Slammed (Slammed #1)(51)
"This isn't a joke," he says. "This is a big deal." He reaches over and takes something out of his drawer and swiftly walks to where we're sitting in the back of the room. He smacks a picture down on the crack where the edges of our desks meet and flips it over. It's a picture of Caulder.
He points his finger to the picture as he says, "This boy. This boy is a big deal."
He backs up a step and grabs a desk and turns it around to face us as he sits down.
"I don't think we're following you, Will," I say as I look at Eddie. She shakes her head in agreement. "What's Caulder got to do with what Eddie knows?"
He takes a deep breath as he leans across his desk and picks the picture back up. I can tell by the look in his eyes that his recollection is unpleasant. He lays the picture down on the desk and leans back in the chair, folding his arms across his chest.
"He was with them…when it happened. He watched them die."
I suck in a breath. Eddie and I give him respectful silence as we wait for him to continue. I'm beginning to feel this big.
"They said it was a miracle he survived. The car was totaled. When the first person came on the scene, Caulder was still buckled up in what was left of the backseat. He was screaming my mom's name, trying to get her to turn around. For five minutes he had to sit there alone and watch as they died."
Will clears his throat. Eddie reaches under the table and grabs my hand and squeezes it. Neither of us says a word.
"I sat in the hospital with him while he recovered for six days. Never left his side-not even for their funeral. When my grandparents came to pick him up and take him home with them, he cried. He didn't want to go. He wanted to stay with me. He begged me to take him back to campus with me. I didn't have a job, I didn't have insurance. I was nineteen. I didn't know the first thing about raising a kid…so I let them take him."

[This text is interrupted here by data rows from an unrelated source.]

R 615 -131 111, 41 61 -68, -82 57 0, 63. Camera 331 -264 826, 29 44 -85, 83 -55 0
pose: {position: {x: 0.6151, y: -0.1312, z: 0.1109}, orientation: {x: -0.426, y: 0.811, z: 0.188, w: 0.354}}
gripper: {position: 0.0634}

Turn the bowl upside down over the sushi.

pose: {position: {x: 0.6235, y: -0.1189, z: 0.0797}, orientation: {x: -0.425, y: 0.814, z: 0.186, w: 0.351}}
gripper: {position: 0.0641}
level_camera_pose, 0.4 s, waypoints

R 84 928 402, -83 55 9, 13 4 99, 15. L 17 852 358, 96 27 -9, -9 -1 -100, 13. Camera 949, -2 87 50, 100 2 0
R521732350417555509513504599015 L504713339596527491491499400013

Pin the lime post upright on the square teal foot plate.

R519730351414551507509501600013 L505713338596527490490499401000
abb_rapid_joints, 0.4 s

Will stands up and walks to the window. He doesn't say anything for a while as he watches the parking lot slowly empty. His hand goes to his face and it looks like he’s wiping at his eyes. If Eddie wasn't in here right now, I would hug him.

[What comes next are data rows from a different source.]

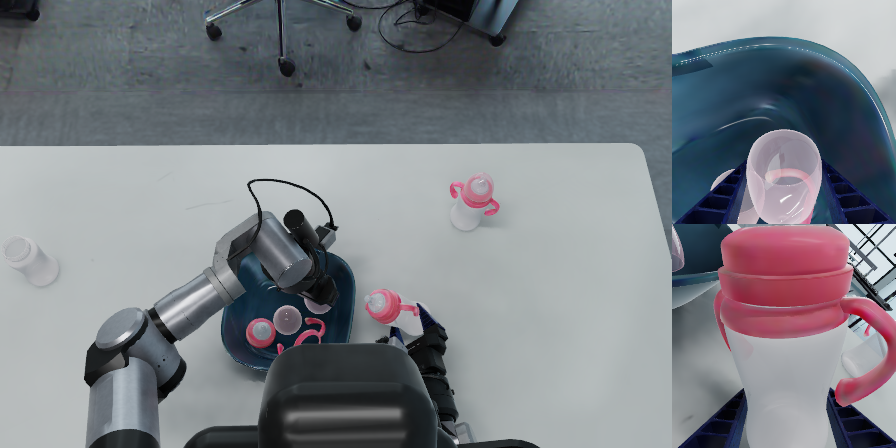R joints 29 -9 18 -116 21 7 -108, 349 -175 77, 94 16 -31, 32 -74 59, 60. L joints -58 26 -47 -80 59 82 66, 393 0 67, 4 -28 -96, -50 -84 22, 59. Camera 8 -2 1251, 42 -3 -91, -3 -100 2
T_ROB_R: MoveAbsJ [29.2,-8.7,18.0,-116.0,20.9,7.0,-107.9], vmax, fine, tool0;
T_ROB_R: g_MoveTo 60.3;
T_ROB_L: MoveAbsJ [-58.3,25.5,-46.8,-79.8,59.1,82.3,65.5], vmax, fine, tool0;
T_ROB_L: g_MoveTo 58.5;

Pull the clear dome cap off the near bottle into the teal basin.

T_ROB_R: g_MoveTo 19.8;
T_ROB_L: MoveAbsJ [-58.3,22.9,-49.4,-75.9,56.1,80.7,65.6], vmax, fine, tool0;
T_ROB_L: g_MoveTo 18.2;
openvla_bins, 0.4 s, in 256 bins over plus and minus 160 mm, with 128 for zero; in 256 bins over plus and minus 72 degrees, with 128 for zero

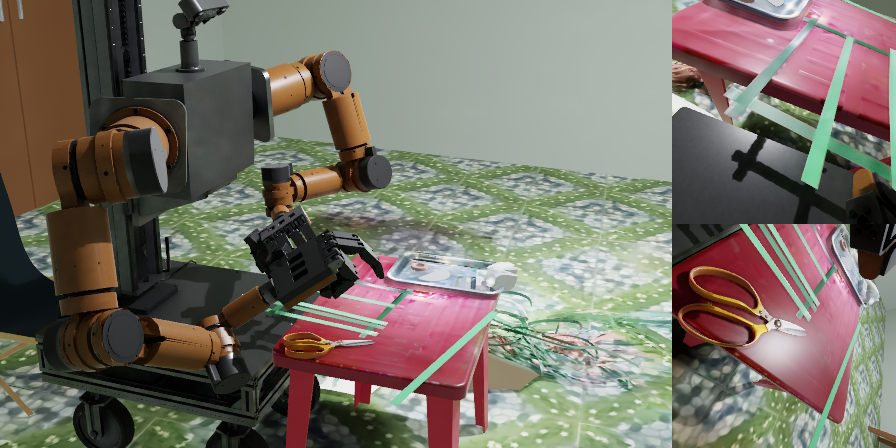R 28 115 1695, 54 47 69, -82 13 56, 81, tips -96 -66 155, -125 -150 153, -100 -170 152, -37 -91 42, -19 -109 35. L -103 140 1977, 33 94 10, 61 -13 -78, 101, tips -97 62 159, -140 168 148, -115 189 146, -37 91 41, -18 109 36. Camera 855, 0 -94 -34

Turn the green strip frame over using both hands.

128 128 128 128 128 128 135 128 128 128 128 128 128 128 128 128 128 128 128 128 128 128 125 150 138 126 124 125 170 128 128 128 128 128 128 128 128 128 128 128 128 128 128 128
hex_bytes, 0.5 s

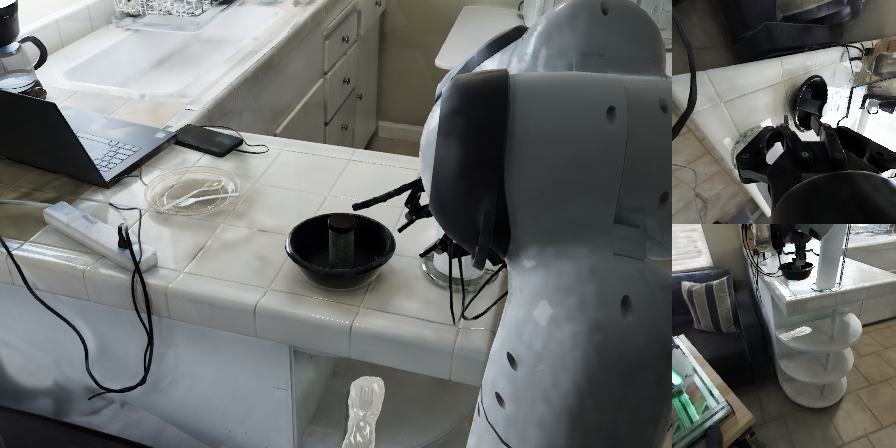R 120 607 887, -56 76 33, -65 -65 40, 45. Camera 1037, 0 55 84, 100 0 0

He eventually turns to face us again. "Caulder hated me. He was so mad at me he wouldn't return my calls for days. It was in the middle of a football game when I started to question the choice I made. I was studying the football in my hands, running my fingers over the pigskin, across the letters of the brand name printed on the side. This elongated spheroid shaped ball that didn't even weigh a whole pound. I was choosing this ridiculous ball of leather in my hands over my own flesh and blood. I was putting myself, my girlfriend, my scholarship-I was putting everything before this little boy that I loved more than anything in the world.
"I dropped the football and walked right off the field. I got to my grandparent's house at two in the morning and grabbed Caulder right out of bed. I brought him home that night. They begged me not to do it. Said it would be too hard on me and that I wouldn't be able to give him what he needed. I knew they were wrong. I knew all Caulder really needed-was me."
He turns and slowly walks back to the desk in front of us and places his hands on the back of it. He looks at both of us, tears streaming down our faces.
"I've spent the last two years of my life trying to convince myself that I made the right decision for him. So my job? My career? This life I'm trying to build for this little boy? It is a big deal. It's a very big deal to me."
He calmly returns the desk to its place in the aisle and walks back to the front of his room, grabs his things and leaves.
Eddie gets up and walks to Will's desk and grabs a box of tissues. She brings the box and slumps back down in her seat. I pull out a tissue as we both wipe at our eyes.
"God, Layken. How do you do it?" she says.
She blows her nose and grabs another tissue out of the box.
"How do I do what?" I sniff as I continue to wipe the tears from my eyes.
"How do you not fall in love with him?"
The tears begin flowing just as quickly as they were ceasing. I grab yet another tissue. "I don't not fall in love with him. I don't not fall in love with him a lot!"
She laughs and squeezes my hand as we willingly sit out our much deserved detentions.
14.
“And I know you need me in the next room over
But I am stuck in here all paralyzed.”
-The Avett Brothers, 10,000 words
Chapter Fourteen
I've never had sex before. I came really close once, but chickened out at the last minute. My longest relationship was with a boy I met right before I turned seventeen.
Kerris had a brother who was in college and he brought a friend home with him during Spring Break two summers ago. His name was Seth and he was eighteen. I thought I loved him. I think I really just loved having a boyfriend. He attended the University of Texas, which was a good four hour drive away.
We had been together for about six months. We talked on the phone and online a lot. I was seventeen at this point and we had discussed it plenty, so I decided I was ready to have sex with him. I had a midnight curfew that night so he rented a hotel room and we told my mother we were going to the movie theater.
When we got to the hotel, my hands were shaking. I knew I had changed my mind but was too scared to tell him. He had put so much effort into everything. He even brought his own sheets and blankets from home so it would feel more intimate.